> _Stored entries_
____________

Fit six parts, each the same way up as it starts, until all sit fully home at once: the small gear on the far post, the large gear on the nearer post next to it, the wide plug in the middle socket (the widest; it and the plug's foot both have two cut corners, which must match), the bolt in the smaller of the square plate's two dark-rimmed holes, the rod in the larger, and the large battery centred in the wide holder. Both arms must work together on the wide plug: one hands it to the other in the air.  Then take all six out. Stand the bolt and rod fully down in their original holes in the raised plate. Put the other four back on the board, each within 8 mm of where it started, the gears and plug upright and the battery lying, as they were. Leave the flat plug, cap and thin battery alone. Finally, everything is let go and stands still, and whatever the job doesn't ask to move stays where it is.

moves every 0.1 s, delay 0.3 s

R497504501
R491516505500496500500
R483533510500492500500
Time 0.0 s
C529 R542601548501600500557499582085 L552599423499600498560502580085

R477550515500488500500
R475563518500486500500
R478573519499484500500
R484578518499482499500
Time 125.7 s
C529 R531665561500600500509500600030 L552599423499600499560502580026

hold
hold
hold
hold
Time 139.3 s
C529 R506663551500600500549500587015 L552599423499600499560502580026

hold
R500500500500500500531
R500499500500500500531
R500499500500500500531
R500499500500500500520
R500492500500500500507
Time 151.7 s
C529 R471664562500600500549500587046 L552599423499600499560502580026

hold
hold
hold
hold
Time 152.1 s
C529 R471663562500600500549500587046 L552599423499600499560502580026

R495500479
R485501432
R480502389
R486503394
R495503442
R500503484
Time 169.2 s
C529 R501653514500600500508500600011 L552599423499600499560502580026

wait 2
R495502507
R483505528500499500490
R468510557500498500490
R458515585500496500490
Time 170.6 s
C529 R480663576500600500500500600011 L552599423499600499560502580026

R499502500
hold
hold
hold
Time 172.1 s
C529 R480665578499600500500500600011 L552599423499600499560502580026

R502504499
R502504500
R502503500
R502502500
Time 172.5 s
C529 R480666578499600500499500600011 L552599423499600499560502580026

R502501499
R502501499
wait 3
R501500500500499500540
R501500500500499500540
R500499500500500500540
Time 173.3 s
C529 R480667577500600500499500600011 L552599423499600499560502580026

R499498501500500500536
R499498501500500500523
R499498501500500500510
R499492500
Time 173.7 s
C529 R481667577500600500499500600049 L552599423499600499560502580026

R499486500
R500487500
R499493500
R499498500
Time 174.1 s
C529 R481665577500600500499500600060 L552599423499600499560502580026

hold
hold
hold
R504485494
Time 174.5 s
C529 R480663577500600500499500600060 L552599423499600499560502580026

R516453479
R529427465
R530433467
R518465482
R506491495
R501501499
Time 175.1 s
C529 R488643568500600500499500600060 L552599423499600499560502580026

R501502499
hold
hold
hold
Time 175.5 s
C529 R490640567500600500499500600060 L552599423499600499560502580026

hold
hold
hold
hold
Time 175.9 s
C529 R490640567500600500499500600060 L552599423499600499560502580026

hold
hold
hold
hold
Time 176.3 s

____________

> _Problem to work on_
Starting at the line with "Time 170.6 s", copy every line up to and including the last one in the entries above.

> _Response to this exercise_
Time 170.6 s
C529 R480663576500600500500500600011 L552599423499600499560502580026

R499502500
hold
hold
hold
Time 172.1 s
C529 R480665578499600500500500600011 L552599423499600499560502580026

R502504499
R502504500
R502503500
R502502500
Time 172.5 s
C529 R480666578499600500499500600011 L552599423499600499560502580026

R502501499
R502501499
wait 3
R501500500500499500540
R501500500500499500540
R500499500500500500540
Time 173.3 s
C529 R480667577500600500499500600011 L552599423499600499560502580026

R499498501500500500536
R499498501500500500523
R499498501500500500510
R499492500
Time 173.7 s
C529 R481667577500600500499500600049 L552599423499600499560502580026

R499486500
R500487500
R499493500
R499498500
Time 174.1 s
C529 R481665577500600500499500600060 L552599423499600499560502580026

hold
hold
hold
R504485494
Time 174.5 s
C529 R480663577500600500499500600060 L552599423499600499560502580026

R516453479
R529427465
R530433467
R518465482
R506491495
R501501499
Time 175.1 s
C529 R488643568500600500499500600060 L552599423499600499560502580026

R501502499
hold
hold
hold
Time 175.5 s
C529 R490640567500600500499500600060 L552599423499600499560502580026

hold
hold
hold
hold
Time 175.9 s
C529 R490640567500600500499500600060 L552599423499600499560502580026

hold
hold
hold
hold
Time 176.3 s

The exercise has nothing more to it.